The Chalice and the Crown
I was born the spare, the daughter my father could afford to lose, but no one warned him that spare parts sometimes decide where the blade falls. Tonight I am not choosing between life and death, but between two brothers and two fates, and the kingdom will not survive both. The chalice rests in my hands as though it already understands the cost of what it carries and resents me for daring to lift it.
Cold metal presses into my palms, etched with symbols I do not recognize and yet feel I should, their shapes speaking of something older than language and far less forgiving. The blood inside shifts, thick and dark, catching the light as if it carries its own pulse, aware of the two men watching me from opposite ends of the room.
Prince Elias stands close enough that I can see the strain at the edge of his composure, the fear he is trying to swallow before it reaches his eyes, while the king remains where he is, unhurried and immovable, his golden gaze fixed on me with a patience that feels less like waiting and more like certainty. I understand then that I am not standing between two men but between two futures, and that whatever happens next will be remembered as the moment the kingdom first began to fracture.
Something fierce and unsteady swells beneath my skin, tightening my chest until I have to fight for air. Every instinct warns that this moment is irreversible, that once I lift the chalice to my lips there will be no returning to whatever version of myself existed before this room, before this court, before them.
“Esme, wait,” Elias says, stepping closer.
I search his face for certainty, for safety, for some sign that this can still be undone, and what I find instead is fear, not for himself, but for me.
“You don’t have to decide like this,” he says. “If you give me time, I can find another way.”
“There is no time,” the king replies.
His voice does not rise, yet something in the chamber responds regardless, the court aligning itself as though even the walls recognize authority. Elias’s hand lifts, hovering near the chalice, near me, as though he would take the choice from my hands if he could.
The king moves as well, not in haste and not in threat, but simply close enough that the air changes, and I understand with a sick clarity that he does not require chains to command obedience.
“Choose,” he says, quiet and final. “My brother’s blood, or mine.”
As if choice were ever mine to claim. Not the morning my father fastened his cloak and refused to meet my eyes. Not when laughter drifted down the staircase while I stood below, already marked for trade. By the time the sun even considered rising, the bargain had been struck. Lila upstairs in silk and light, me in the shadows, learning the cost of being born second and wrong.
“You are the spare,” he said, as though the word were logistical instead of cruel. “The one we can afford to lose.”
I remember the cold marble beneath my feet, the smell of wax thick in the air, the carved doors opening to admit creatures who looked at me and saw not a daughter, not even a girl, but an offering. I had been sent to bleed for a prince I had never met, to heal him, to anchor him, to remain useful just long enough to matter—and disposable the moment I did not.

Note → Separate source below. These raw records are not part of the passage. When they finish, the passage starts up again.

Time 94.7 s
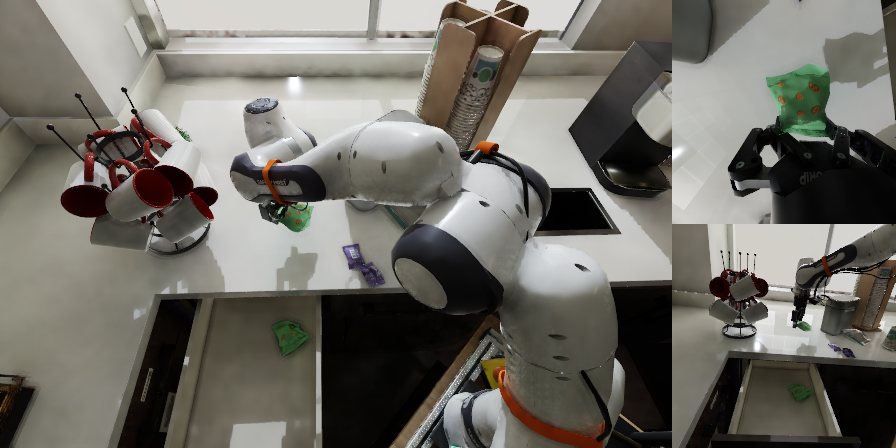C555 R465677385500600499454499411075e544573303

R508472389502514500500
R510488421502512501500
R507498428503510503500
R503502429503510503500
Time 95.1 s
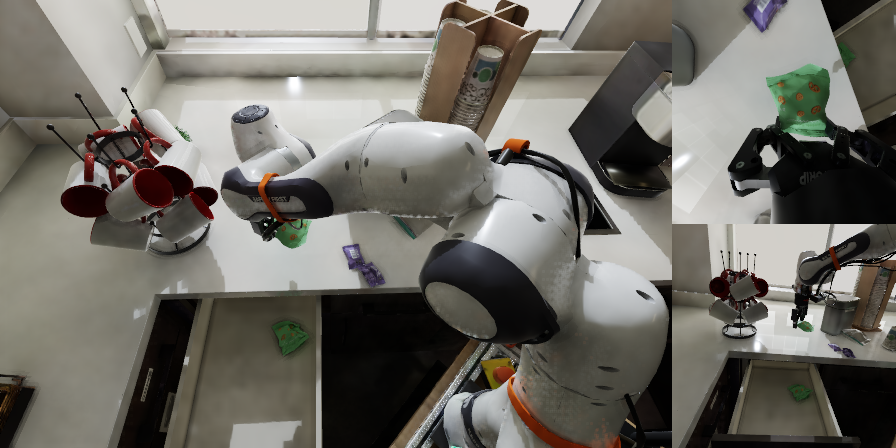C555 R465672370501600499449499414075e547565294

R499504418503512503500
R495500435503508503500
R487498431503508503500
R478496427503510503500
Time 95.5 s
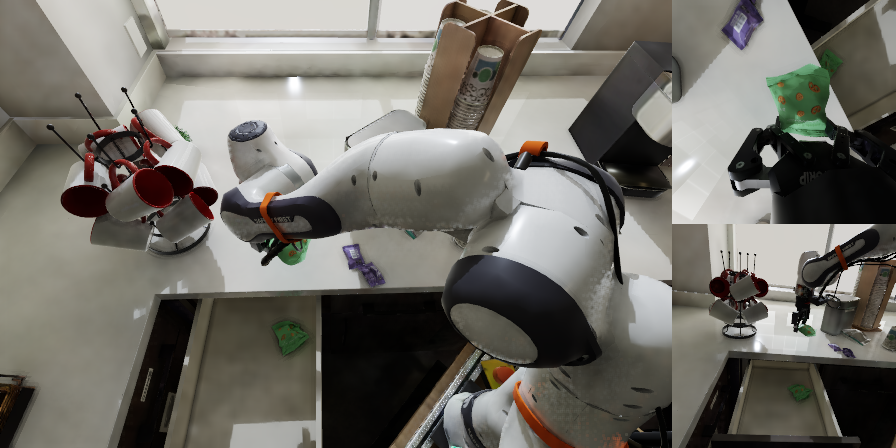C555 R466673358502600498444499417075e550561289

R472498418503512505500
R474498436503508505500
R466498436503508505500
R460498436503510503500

And now I stand in another hall, bartered and observed once more, the chalice in my hands as though it understands what I am only beginning to accept.
Elias watches me like he is begging without speaking.
The king watches as though he has already heard the answer forming in my blood.
I turn toward Elias, fully intending to choose him, but something beneath thought betrays me. My body pivots a fraction toward the crown instead, toward that cold, commanding presence, toward blood that smells like night and power and something that does not ask permission.
The movement is small, almost imperceptible, but it is not mine. It happens beneath intention, beneath will.
When the blood floods my mouth, the court, the crown, the fortress itself turns toward me as though something has just been sealed that none of us can undo.
And the kingdom inhales as the wrong brother answers.